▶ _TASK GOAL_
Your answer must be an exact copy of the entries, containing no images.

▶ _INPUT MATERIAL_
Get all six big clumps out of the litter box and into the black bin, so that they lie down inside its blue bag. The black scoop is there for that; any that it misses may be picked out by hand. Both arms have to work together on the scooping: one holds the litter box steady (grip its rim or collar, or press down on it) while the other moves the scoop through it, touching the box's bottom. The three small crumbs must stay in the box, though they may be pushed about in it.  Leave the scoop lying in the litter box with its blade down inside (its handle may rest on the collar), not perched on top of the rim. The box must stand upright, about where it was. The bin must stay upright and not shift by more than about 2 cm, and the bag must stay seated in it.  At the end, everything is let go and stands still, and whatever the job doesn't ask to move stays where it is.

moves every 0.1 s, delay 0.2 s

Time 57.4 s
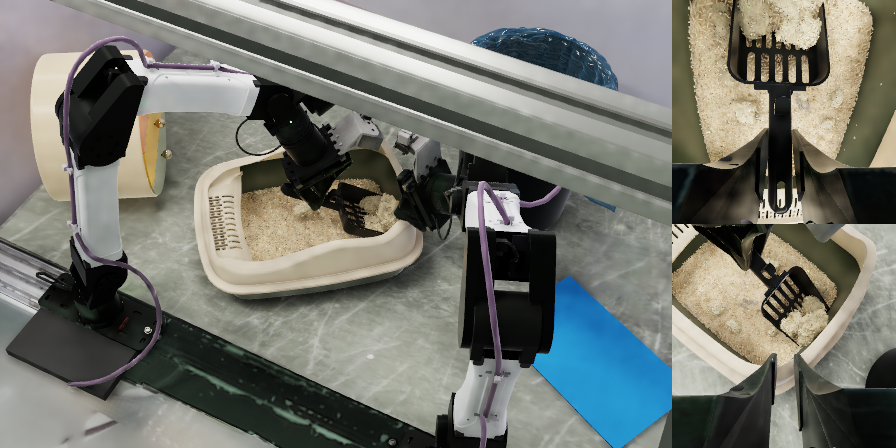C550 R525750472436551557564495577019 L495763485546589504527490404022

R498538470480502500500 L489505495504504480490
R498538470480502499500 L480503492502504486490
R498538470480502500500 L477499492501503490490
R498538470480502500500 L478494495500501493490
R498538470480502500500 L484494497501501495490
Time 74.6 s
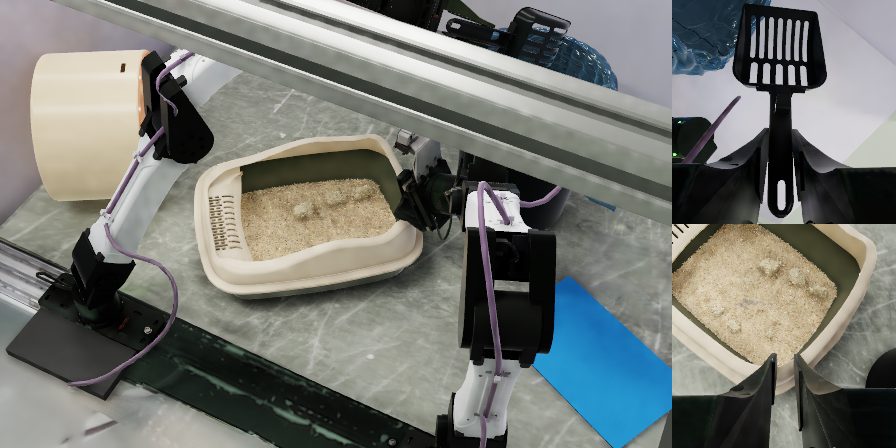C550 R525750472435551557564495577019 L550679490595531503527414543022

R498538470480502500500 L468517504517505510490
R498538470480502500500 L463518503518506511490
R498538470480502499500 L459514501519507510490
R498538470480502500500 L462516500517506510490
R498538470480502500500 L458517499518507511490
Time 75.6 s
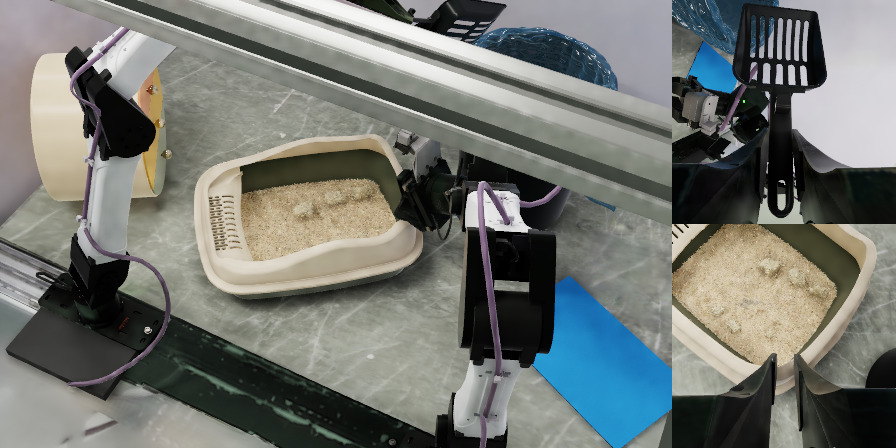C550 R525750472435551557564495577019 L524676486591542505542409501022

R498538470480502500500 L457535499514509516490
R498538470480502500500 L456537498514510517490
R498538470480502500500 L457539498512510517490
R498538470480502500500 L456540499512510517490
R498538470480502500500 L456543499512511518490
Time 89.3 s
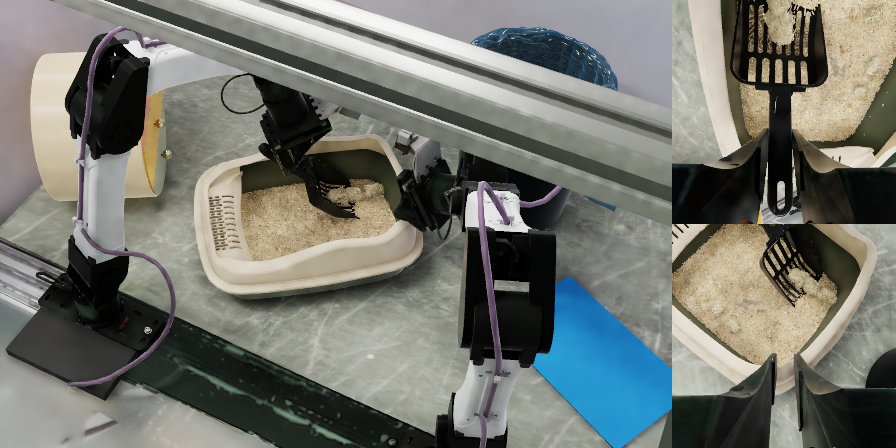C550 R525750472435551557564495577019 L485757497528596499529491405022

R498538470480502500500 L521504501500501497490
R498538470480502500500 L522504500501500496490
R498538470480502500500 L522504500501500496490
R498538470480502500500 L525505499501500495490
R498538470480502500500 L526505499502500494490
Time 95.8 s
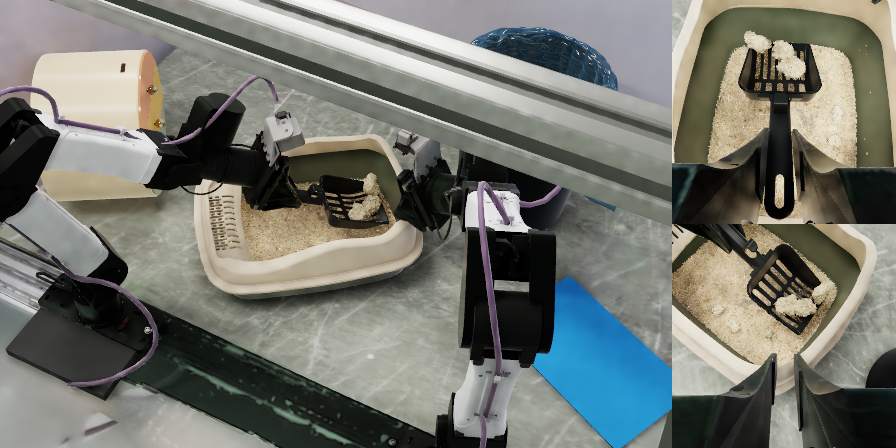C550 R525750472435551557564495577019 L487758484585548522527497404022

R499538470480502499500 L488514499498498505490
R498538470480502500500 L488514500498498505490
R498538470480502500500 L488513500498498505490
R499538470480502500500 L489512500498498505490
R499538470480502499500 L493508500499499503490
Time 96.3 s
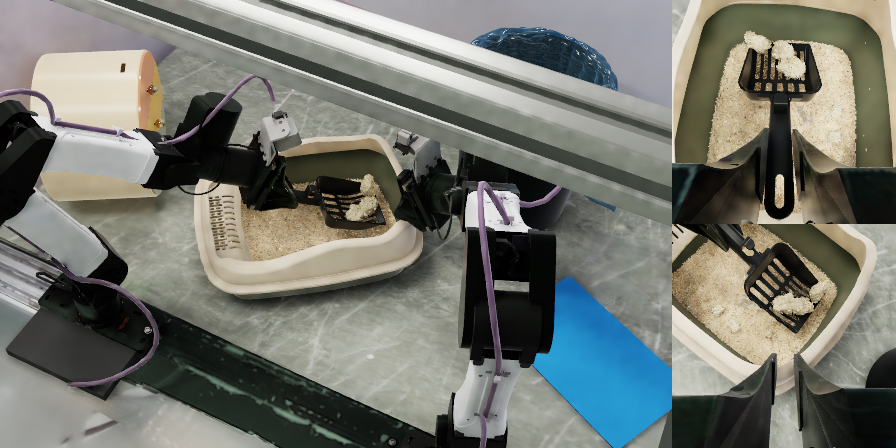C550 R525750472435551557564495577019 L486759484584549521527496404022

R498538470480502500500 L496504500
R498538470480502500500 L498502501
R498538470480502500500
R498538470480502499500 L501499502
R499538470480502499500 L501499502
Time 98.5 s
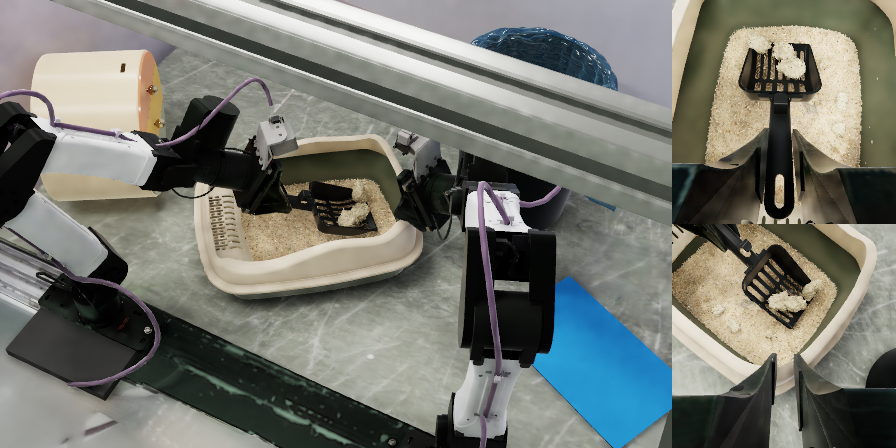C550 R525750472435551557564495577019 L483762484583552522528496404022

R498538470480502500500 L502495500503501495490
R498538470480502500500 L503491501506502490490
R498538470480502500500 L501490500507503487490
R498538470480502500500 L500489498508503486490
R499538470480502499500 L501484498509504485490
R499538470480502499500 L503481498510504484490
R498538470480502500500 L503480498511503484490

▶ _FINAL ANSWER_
Get all six big clumps out of the litter box and into the black bin, so that they lie down inside its blue bag. The black scoop is there for that; any that it misses may be picked out by hand. Both arms have to work together on the scooping: one holds the litter box steady (grip its rim or collar, or press down on it) while the other moves the scoop through it, touching the box's bottom. The three small crumbs must stay in the box, though they may be pushed about in it.  Leave the scoop lying in the litter box with its blade down inside (its handle may rest on the collar), not perched on top of the rim. The box must stand upright, about where it was. The bin must stay upright and not shift by more than about 2 cm, and the bag must stay seated in it.  At the end, everything is let go and stands still, and whatever the job doesn't ask to move stays where it is.

moves every 0.1 s, delay 0.2 s

Time 57.4 s
C550 R525750472436551557564495577019 L495763485546589504527490404022

R498538470480502500500 L489505495504504480490
R498538470480502499500 L480503492502504486490
R498538470480502500500 L477499492501503490490
R498538470480502500500 L478494495500501493490
R498538470480502500500 L484494497501501495490
Time 74.6 s
C550 R525750472435551557564495577019 L550679490595531503527414543022

R498538470480502500500 L468517504517505510490
R498538470480502500500 L463518503518506511490
R498538470480502499500 L459514501519507510490
R498538470480502500500 L462516500517506510490
R498538470480502500500 L458517499518507511490
Time 75.6 s
C550 R525750472435551557564495577019 L524676486591542505542409501022

R498538470480502500500 L457535499514509516490
R498538470480502500500 L456537498514510517490
R498538470480502500500 L457539498512510517490
R498538470480502500500 L456540499512510517490
R498538470480502500500 L456543499512511518490
Time 89.3 s
C550 R525750472435551557564495577019 L485757497528596499529491405022

R498538470480502500500 L521504501500501497490
R498538470480502500500 L522504500501500496490
R498538470480502500500 L522504500501500496490
R498538470480502500500 L525505499501500495490
R498538470480502500500 L526505499502500494490
Time 95.8 s
C550 R525750472435551557564495577019 L487758484585548522527497404022

R499538470480502499500 L488514499498498505490
R498538470480502500500 L488514500498498505490
R498538470480502500500 L488513500498498505490
R499538470480502500500 L489512500498498505490
R499538470480502499500 L493508500499499503490
Time 96.3 s
C550 R525750472435551557564495577019 L486759484584549521527496404022

R498538470480502500500 L496504500
R498538470480502500500 L498502501
R498538470480502500500
R498538470480502499500 L501499502
R499538470480502499500 L501499502
Time 98.5 s
C550 R525750472435551557564495577019 L483762484583552522528496404022

R498538470480502500500 L502495500503501495490
R498538470480502500500 L503491501506502490490
R498538470480502500500 L501490500507503487490
R498538470480502500500 L500489498508503486490
R499538470480502499500 L501484498509504485490
R499538470480502499500 L503481498510504484490
R498538470480502500500 L503480498511503484490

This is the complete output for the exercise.